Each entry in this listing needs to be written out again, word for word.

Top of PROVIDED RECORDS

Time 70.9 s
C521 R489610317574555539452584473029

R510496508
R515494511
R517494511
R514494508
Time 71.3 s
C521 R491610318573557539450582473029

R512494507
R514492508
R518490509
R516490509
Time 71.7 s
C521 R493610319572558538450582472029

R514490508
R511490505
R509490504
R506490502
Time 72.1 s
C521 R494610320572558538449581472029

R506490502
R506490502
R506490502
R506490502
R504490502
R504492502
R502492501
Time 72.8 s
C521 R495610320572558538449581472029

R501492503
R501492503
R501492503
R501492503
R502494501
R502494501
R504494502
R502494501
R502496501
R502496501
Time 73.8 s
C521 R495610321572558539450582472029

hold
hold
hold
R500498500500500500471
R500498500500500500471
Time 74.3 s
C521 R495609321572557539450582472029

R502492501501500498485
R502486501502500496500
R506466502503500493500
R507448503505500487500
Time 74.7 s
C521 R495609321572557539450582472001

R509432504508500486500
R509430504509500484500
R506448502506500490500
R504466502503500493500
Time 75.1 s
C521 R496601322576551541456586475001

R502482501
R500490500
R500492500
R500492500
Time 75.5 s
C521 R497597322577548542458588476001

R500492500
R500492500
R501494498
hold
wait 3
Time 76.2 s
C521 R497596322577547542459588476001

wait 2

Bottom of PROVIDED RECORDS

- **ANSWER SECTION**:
Time 70.9 s
C521 R489610317574555539452584473029

R510496508
R515494511
R517494511
R514494508
Time 71.3 s
C521 R491610318573557539450582473029

R512494507
R514492508
R518490509
R516490509
Time 71.7 s
C521 R493610319572558538450582472029

R514490508
R511490505
R509490504
R506490502
Time 72.1 s
C521 R494610320572558538449581472029

R506490502
R506490502
R506490502
R506490502
R504490502
R504492502
R502492501
Time 72.8 s
C521 R495610320572558538449581472029

R501492503
R501492503
R501492503
R501492503
R502494501
R502494501
R504494502
R502494501
R502496501
R502496501
Time 73.8 s
C521 R495610321572558539450582472029

hold
hold
hold
R500498500500500500471
R500498500500500500471
Time 74.3 s
C521 R495609321572557539450582472029

R502492501501500498485
R502486501502500496500
R506466502503500493500
R507448503505500487500
Time 74.7 s
C521 R495609321572557539450582472001

R509432504508500486500
R509430504509500484500
R506448502506500490500
R504466502503500493500
Time 75.1 s
C521 R496601322576551541456586475001

R502482501
R500490500
R500492500
R500492500
Time 75.5 s
C521 R497597322577548542458588476001

R500492500
R500492500
R501494498
hold
wait 3
Time 76.2 s
C521 R497596322577547542459588476001

wait 2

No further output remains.